Leggat was appointed exec director of the Film Society, which presents the annual San Francisco International Film Festival, in 2005. During his tenure, the organization's staff more than tripled from 11 to 23, its operating budget grew from $2 million to $6 million, and its membership rose by 98 percent as SFFS was transformed from a two-week-a-year film festival producer into a year-round cultural institution focused on exhibition, education and filmmaker services.
“For nearly six exciting and transformative years, Graham Leggat led the San Francisco Film Society with irrepressible determination, dash and design,” Pat McBaine, president of the Film Society’s board of directors, said. “His vision, leadership, passion, work ethic, tenacity, imagination and daring along with his colorful language and wicked Scottish sense of humor have indelibly marked our organization with a valuable legacy and left it in the best shape -- artistically, organizationally and financially -- in its 54-year history.”
Under Leggat’s leadership, the Film Society expanded into year-round programming and now presents a fall season of seven focused festivals including Hong Kong Cinema, Taiwan Film Days, the NY/SF International Children’s Film Festival, French Cinema Now, Cinema by the Bay, the San Francisco International Animation Festival and New Italian Cinema. On Sep. 1, the San Francisco Film Society | New People Cinema will open a state-of-the art 143-seat theater in the New People building in San Francisco's Japantown.
Leggat was born March 12, 1960 in Epsom, Surrey to Scottish parents. His family immigrated to Toronto, Canada, where he attended high school. Having discovered the Beat writers, and through them Zen Buddhism, Leggat headed to Northern California for college, where he attended Stanford University. Although he eventually graduated from Stanford, while a student, he took a three-year detour to Tassajara Zen Mountain Center, where he studied to become a Buddhist priest. He also earned an MA in English and creative writing from Syracuse University in 1989.
After graduating school, Leggat worked as a freelance journalist before landing his first film job working with Richard Herskowitz and Mary Fessenden at Cornell Cinema. As coordinator for the Central New York Programmers Group, he organized screenings and conferences, curated film packages and arranged for filmmakers to tour exhibition venues throughout upstate New York.
Before joining the Film Society, Leggat held positions with the American Museum of the Moving Image, the Museum of Modern Art and the Film Society of Lincoln Center. He was the associate publisher of Film Comment magazine, contributing editor for Filmmaker magazine and columnist for the New York Daily News. His novel, Song of a Dangerous Paradise, was published in 2007.
At the 2009 International Film Festival Summit, Leggat received the Director Excellence Award, presented to the film festival director who has made considerable contributions and a lasting impact on his film festival and independent film, with an emphasis on festival growth, new programs, organizational structure and overall vision.

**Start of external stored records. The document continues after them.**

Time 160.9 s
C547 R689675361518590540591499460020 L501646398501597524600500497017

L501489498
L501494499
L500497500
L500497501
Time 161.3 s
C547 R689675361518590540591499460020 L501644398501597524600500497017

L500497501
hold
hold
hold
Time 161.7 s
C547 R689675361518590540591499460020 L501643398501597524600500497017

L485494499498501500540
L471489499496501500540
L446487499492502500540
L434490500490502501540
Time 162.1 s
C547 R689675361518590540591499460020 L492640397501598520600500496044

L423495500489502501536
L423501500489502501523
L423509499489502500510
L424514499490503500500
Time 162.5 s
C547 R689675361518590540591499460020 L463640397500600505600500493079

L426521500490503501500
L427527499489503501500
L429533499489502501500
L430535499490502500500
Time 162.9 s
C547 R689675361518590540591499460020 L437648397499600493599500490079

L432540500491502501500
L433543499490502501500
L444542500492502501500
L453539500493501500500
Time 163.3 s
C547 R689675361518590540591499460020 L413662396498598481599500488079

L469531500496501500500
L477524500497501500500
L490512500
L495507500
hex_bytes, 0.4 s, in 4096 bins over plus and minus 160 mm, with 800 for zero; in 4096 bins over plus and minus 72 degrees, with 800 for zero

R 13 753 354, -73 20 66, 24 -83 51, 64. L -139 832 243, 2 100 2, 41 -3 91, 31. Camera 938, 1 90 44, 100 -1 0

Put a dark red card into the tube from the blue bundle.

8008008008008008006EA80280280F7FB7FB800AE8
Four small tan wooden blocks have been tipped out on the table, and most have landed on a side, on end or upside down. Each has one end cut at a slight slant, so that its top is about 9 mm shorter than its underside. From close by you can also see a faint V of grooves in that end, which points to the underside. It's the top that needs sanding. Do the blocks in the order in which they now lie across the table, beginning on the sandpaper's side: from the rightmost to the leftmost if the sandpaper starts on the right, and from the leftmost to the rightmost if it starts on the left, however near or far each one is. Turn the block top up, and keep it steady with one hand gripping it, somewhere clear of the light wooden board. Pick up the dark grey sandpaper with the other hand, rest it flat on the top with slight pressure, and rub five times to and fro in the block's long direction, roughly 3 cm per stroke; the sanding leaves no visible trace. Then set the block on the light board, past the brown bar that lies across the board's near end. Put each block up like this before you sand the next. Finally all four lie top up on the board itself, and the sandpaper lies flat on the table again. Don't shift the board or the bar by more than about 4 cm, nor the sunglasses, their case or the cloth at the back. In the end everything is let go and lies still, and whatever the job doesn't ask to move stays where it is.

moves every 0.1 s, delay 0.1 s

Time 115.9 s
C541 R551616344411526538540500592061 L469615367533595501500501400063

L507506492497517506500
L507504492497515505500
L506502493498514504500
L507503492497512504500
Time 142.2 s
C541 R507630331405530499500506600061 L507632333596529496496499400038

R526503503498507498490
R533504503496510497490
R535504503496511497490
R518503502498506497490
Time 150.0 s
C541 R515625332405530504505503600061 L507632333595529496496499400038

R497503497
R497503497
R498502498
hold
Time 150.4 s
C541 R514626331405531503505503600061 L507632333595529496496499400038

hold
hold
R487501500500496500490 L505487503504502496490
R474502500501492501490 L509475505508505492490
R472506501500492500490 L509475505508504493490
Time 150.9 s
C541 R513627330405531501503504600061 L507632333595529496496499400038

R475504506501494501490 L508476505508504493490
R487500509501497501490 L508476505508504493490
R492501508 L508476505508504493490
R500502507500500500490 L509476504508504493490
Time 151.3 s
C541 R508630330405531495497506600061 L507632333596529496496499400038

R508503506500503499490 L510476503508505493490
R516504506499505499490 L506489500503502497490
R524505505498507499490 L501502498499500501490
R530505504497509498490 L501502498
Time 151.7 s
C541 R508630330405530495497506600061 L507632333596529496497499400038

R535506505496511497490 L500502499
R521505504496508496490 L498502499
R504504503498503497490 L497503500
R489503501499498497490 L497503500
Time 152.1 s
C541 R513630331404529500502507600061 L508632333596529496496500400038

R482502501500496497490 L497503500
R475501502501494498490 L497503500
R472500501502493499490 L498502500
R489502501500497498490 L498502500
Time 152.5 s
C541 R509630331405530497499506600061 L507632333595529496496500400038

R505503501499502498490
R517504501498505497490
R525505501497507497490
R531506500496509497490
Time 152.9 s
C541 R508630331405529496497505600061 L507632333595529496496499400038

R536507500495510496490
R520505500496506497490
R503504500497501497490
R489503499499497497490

Leggat is survived by his parents Graham and Marilyn of Niagara Falls, Canada; son William and daughters Vhary and Isabelle; sister Alexandra Leggat of Toronto; partner Diana Chiawen Lee; former wife Ellen Hughes, mother of his daughters; and former wife Lillian Heard, mother of his son.
In lieu of flowers, donations may be made to the San Francisco Film Society. A memorial service, open to the public, is planned for late September.